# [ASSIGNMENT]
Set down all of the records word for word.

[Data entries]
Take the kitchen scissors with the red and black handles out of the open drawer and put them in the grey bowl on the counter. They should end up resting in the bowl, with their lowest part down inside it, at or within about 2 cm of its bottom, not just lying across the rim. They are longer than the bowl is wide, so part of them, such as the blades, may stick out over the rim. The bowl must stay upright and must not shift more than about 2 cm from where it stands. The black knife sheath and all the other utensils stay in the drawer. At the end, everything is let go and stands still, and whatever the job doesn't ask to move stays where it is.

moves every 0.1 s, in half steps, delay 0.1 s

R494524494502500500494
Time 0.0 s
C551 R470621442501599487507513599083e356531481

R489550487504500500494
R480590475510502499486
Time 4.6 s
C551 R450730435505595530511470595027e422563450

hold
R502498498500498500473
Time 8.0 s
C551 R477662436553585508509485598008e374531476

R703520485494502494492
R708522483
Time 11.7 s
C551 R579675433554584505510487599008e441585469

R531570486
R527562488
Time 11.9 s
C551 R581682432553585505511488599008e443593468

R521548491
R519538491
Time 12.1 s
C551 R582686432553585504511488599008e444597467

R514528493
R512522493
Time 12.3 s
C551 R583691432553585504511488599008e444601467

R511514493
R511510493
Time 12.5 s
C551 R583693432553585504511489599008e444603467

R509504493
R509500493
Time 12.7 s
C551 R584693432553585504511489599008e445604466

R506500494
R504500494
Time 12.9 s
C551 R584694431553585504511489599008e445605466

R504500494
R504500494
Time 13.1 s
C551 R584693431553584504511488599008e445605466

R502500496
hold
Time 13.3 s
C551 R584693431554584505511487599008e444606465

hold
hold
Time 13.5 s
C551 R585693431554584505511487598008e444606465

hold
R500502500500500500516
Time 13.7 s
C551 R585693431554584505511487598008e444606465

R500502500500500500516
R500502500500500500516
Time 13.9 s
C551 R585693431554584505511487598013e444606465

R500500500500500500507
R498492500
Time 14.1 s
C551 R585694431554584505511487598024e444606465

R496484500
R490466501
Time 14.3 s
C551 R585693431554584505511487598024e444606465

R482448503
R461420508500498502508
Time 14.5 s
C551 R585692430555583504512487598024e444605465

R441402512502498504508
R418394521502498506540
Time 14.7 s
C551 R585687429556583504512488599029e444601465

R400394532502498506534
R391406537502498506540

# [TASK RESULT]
Take the kitchen scissors with the red and black handles out of the open drawer and put them in the grey bowl on the counter. They should end up resting in the bowl, with their lowest part down inside it, at or within about 2 cm of its bottom, not just lying across the rim. They are longer than the bowl is wide, so part of them, such as the blades, may stick out over the rim. The bowl must stay upright and must not shift more than about 2 cm from where it stands. The black knife sheath and all the other utensils stay in the drawer. At the end, everything is let go and stands still, and whatever the job doesn't ask to move stays where it is.

moves every 0.1 s, in half steps, delay 0.1 s

R494524494502500500494
Time 0.0 s
C551 R470621442501599487507513599083e356531481

R489550487504500500494
R480590475510502499486
Time 4.6 s
C551 R450730435505595530511470595027e422563450

hold
R502498498500498500473
Time 8.0 s
C551 R477662436553585508509485598008e374531476

R703520485494502494492
R708522483
Time 11.7 s
C551 R579675433554584505510487599008e441585469

R531570486
R527562488
Time 11.9 s
C551 R581682432553585505511488599008e443593468

R521548491
R519538491
Time 12.1 s
C551 R582686432553585504511488599008e444597467

R514528493
R512522493
Time 12.3 s
C551 R583691432553585504511488599008e444601467

R511514493
R511510493
Time 12.5 s
C551 R583693432553585504511489599008e444603467

R509504493
R509500493
Time 12.7 s
C551 R584693432553585504511489599008e445604466

R506500494
R504500494
Time 12.9 s
C551 R584694431553585504511489599008e445605466

R504500494
R504500494
Time 13.1 s
C551 R584693431553584504511488599008e445605466

R502500496
hold
Time 13.3 s
C551 R584693431554584505511487599008e444606465

hold
hold
Time 13.5 s
C551 R585693431554584505511487598008e444606465

hold
R500502500500500500516
Time 13.7 s
C551 R585693431554584505511487598008e444606465

R500502500500500500516
R500502500500500500516
Time 13.9 s
C551 R585693431554584505511487598013e444606465

R500500500500500500507
R498492500
Time 14.1 s
C551 R585694431554584505511487598024e444606465

R496484500
R490466501
Time 14.3 s
C551 R585693431554584505511487598024e444606465

R482448503
R461420508500498502508
Time 14.5 s
C551 R585692430555583504512487598024e444605465

R441402512502498504508
R418394521502498506540
Time 14.7 s
C551 R585687429556583504512488599029e444601465

R400394532502498506534
R391406537502498506540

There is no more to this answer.